8. Presumably anybody in China who cares about open Internet access is getting their daily dose of porn, Tibetan nationalism, and whatever through one of the many Great Firewall workarounds promoted by the open society crowd. Green Dam would have endangered these users at their PCs—not only blocking images but, presumably firing off messages to the mothership about what was getting blocked. Loosening the filtering restrictions on Google.cn, on the other hand, could never substitute for untrammeled access to the global Internet through a proxy.

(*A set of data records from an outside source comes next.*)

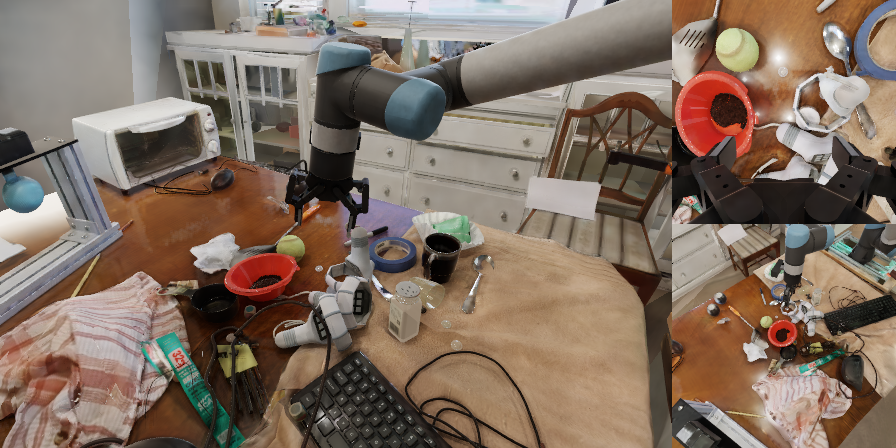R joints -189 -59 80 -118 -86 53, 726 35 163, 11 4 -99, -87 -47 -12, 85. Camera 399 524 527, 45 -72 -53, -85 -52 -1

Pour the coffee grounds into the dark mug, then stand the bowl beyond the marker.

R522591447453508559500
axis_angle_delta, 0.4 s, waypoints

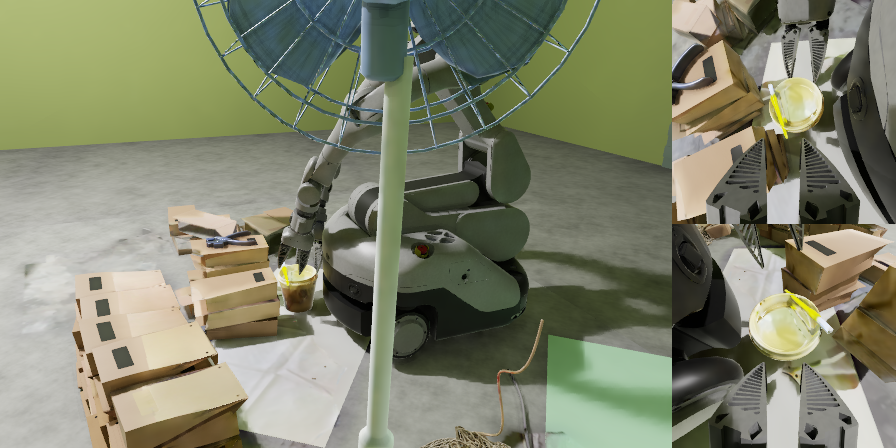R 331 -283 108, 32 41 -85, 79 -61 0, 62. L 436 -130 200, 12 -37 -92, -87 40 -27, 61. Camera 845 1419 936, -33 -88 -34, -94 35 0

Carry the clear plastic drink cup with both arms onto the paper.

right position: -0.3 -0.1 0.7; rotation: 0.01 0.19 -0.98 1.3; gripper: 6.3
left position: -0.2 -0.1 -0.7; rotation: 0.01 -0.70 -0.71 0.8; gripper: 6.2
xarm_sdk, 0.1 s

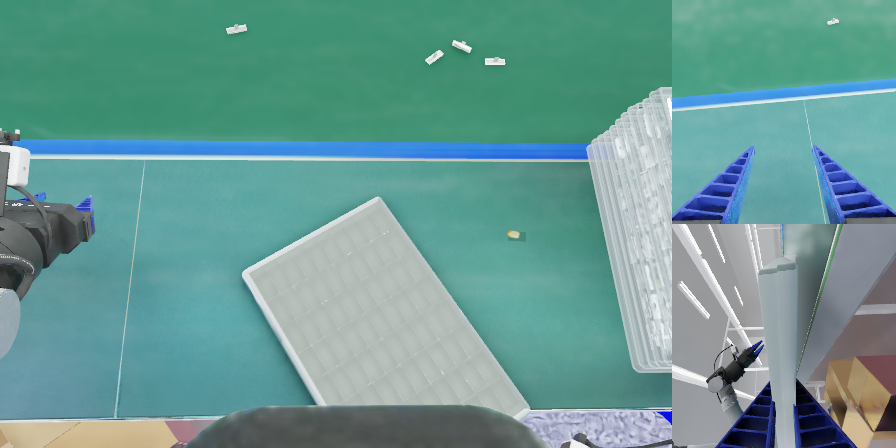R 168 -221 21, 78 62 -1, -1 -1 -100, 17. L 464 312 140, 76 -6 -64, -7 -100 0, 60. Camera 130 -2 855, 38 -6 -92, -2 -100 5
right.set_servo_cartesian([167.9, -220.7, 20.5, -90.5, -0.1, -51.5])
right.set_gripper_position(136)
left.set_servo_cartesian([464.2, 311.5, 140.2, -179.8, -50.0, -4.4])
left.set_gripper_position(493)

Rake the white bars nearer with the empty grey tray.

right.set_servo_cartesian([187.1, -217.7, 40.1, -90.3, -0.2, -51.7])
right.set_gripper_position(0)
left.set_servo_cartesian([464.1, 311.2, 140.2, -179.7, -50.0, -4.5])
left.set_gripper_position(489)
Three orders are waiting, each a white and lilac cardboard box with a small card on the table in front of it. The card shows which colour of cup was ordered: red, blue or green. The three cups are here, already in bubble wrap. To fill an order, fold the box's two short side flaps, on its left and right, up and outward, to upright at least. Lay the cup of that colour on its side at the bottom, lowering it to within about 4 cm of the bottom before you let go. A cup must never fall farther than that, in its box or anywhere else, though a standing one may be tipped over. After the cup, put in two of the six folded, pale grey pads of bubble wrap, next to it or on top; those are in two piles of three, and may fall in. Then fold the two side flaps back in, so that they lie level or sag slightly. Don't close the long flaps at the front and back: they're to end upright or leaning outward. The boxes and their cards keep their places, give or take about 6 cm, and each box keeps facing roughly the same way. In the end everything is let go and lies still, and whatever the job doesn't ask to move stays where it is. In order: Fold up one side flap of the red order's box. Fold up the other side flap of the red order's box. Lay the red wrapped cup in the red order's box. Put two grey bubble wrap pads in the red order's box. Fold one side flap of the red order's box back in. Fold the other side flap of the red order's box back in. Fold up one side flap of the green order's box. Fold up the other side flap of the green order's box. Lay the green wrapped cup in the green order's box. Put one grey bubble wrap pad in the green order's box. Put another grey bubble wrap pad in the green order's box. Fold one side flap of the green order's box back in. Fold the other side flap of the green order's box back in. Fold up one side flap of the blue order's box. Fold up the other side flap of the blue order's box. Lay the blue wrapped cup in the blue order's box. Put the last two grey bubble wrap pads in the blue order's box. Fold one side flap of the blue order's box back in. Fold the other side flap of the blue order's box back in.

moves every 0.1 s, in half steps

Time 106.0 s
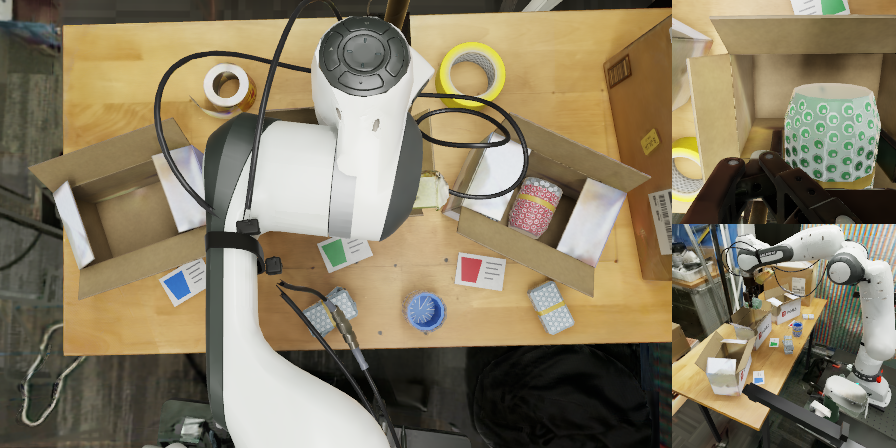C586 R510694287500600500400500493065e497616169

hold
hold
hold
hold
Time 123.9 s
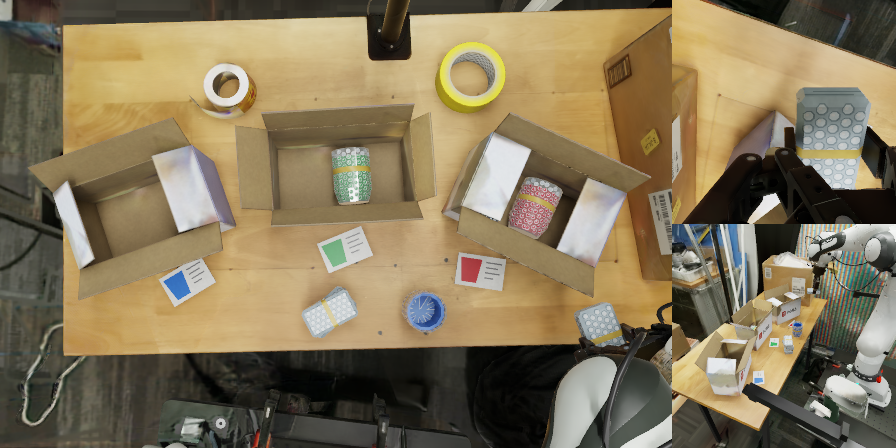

So I don’t think Google, whose Google.cn is solidly in second place behind Baidu in China’s in-country search engine business, is tapping into a lot of pent-up demand for a slightly liberalized but still porn-free local search engine.
9. After Google’s threat to stop filtering its search engine results became front-page news around the world, the Chinese government is probably not in the mood to do Google lots of favors. There is brave talk about how China needs Google but the Chinese government may not see it that way. Current reports indicate that Google is negotiating to retain its R&D center inside China and I would expect that’s just a way for Google to keep its mangled foot in the door until some major regime liberalization occurs in the currently unforeseeable future.
Update: According to an insider account in the Jan. 14 Wall Street Journal, Google co-founder Sergey Brin, who came from the Soviet Union, put his anti-totalitarian foot down and ordered the public pushback against China over the objections of CEO Eric Schmidt.